Renal clear cell carcinoma diagnosis method based on stochastic Gaussian field neural network assistance
Technical Field
The invention relates to the field of medical assistance, in particular to a renal clear cell carcinoma diagnosis method based on random Gaussian field neural network assistance.
Background
Renal parenchymal carcinoma is an adenocarcinoma derived from renal tubular epithelial cells, 85% of which are clear cell carcinomas, and some of which are granular cell carcinomas and mixed cell carcinomas. Cancer often has bleeding, necrosis, cystosis and calcification. It grows in the kidney parenchyma, infiltrates, presses, destroys the renal calyx and calyx of the kidney after growing up, develops outside the renal capsule, and forms hemangioma emboli or transfers to lymph nodes and other organs. Pathologically, kidney cancers are classified as type 4: clear cell type kidney cancer, granular cell type kidney cancer, mixed cell type kidney cancer, undifferentiated cell type kidney cancer. Among them, the majority of clear cell renal carcinoma accounts for 70% -80% of renal carcinoma, and its cancer cells are often arranged in the form of sheet, cord, alveolar or tubular, much like renal tubules. Although clear cell carcinoma is the least malignant of kidney cancers, it is often mixed with granular cell carcinoma and spindle cell carcinoma in clinical practice, and microscopic classification is very difficult. Therefore, a method for fusing the current artificial intelligence leading-edge algorithm is urgently needed, so that the medical contrast images are classified and identified, and a doctor is assisted in diagnosis.

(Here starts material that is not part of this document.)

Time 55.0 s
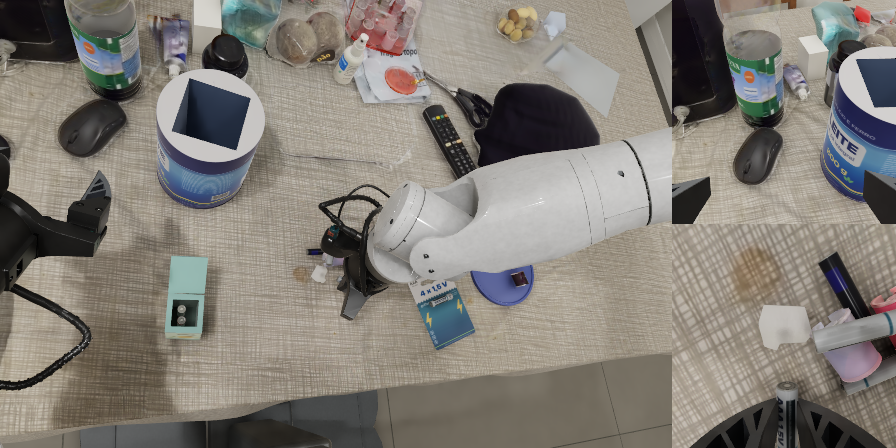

In the field of artificial intelligence signal processing, artificial neural networks are widely used in data classification and parameter mapping due to their capabilities of nonlinear modeling and adaptive data. The artificial neural network relies on the link property between the internal adaptive basis functions to learn and characterize strong correlation between data, reflecting the classification and regression characteristics of the data. On the other hand, a probabilistic stochastic model based on a bayesian framework, such as a stochastic gaussian field, provides a data processing means differentiated from a neural network: the random Gaussian field energy probability prediction result not only provides a point estimation value, but also can analyze a prediction confidence interval, and the method is very helpful to the practical problem. The invention utilizes the advantages of the two to construct a brand new system framework and utilizes the new mathematical model to assist the doctor in diagnosing the medical image.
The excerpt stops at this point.